= Charles Pomerantz =

American entomologist

Charles Pomerantz (c. 1896 - June 1, 1973) was a pest control expert and self-trained entomologist who played a pivotal role in identifying the etiology of a 1946 outbreak in New York City of what was later named rickettsialpox. In subsequent years, he spoke before audiences at colleges and other public forums about the menace from pests.

Pomerantz was born in Poland and came to the United States as a child. He grew up on Manhattan's Lower East Side, where he attended P.S. 20. He had originally started in a business manufacturing ladies coats, but switched to pest control as a means of performing a greater service to the community.

After visiting an apartment complex in Queens where a series of people had become sick with unusual rashes, Pomerantz inspected the site and discovered the mites near the building's incinerator rooms and reported his findings to health officials. Visiting the stricken Kew Gardens, Queens complex with physician Robert Huebner, the two peeled back wallpaper to find the walls swarming with mites, so much so that tenants had described that "the walls had movement". Huebner's investigations on the site led to the conclusion that tenants had been bitten by a mite identified as Allodermanyssus sanguineus, found on mice that infested the storerooms and incinerator areas in the buildings.
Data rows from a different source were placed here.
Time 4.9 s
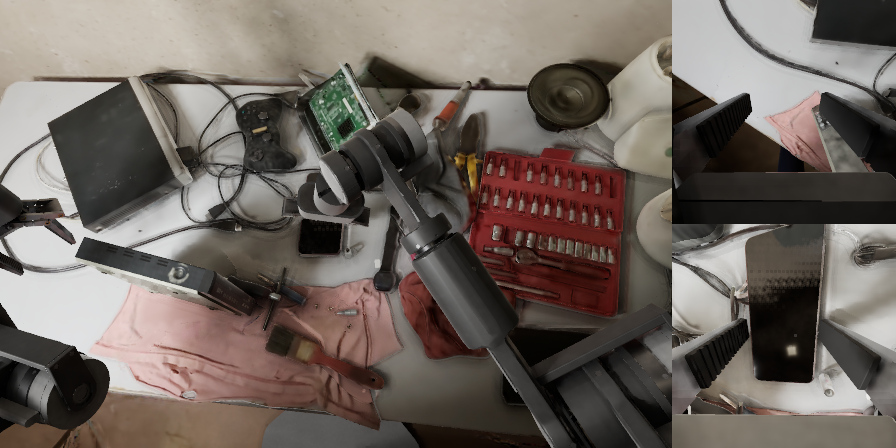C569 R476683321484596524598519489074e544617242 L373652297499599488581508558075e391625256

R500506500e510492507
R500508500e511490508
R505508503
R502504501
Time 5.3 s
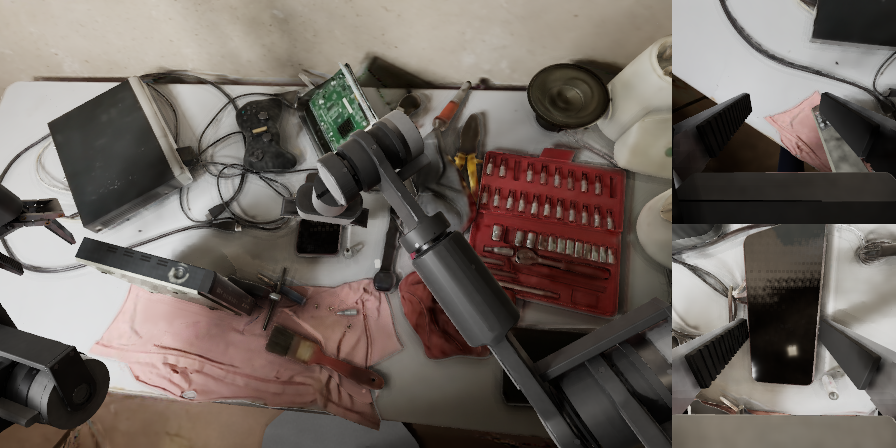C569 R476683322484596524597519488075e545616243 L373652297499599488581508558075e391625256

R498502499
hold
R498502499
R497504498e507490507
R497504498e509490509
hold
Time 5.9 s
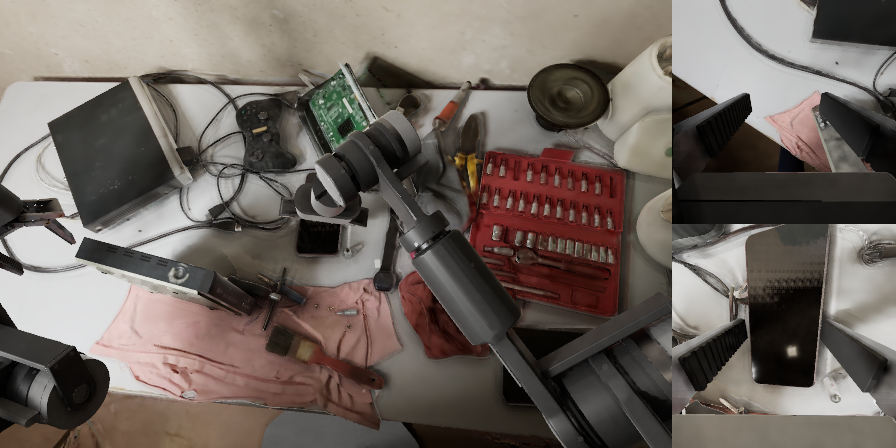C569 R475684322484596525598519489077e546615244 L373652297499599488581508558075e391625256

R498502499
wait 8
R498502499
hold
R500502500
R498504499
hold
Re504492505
Pomerantz was credited with identifying this as a zoonotic disease spread through mice and the mites that infested them. After culturing and isolating the organism in laboratory mice, the pathogen they named Rickettsia akari was identified as the ultimate cause of the disease now called rickettsialpox. The Department of Health announced a program to work with building owners to exterminate the mice that were the vector for the disease. Over 500 cases of the disease were diagnosed in New York City from 1947 to 1951.

Pomerantz spoke about the importance of rodent control in densely populated areas in a March 1949 lecture to students and faculty members of the Harvard School of Public Health. Pomerantz noted that many mite-born illnesses may be misidentified as chickenpox, hives or scabies, and that physicians and entomologists needed to be prepared for the symptoms of these illnesses spread by mites.

In 1949, Dr. Edward W. Baker of the United States Bureau of Entomology and Plant Quarantine honored Pomerantz with the naming of a mite discovered in peach orchards in the Southern United States, calling it Pomerantzia charlesi in recognition of Pomerantz's work. A species of flea discovered in the Philippines was named for him in 1951 as Stivalius pomerantzi. Over the course of his career, he was also honored by having his name given to a crane fly and a group of prostigmatic mites.

A resident of Hallandale Beach, Florida, Pomerantz died there at age 76 on June 1, 1973. He was survived by his wife, a daughter and a grandchild.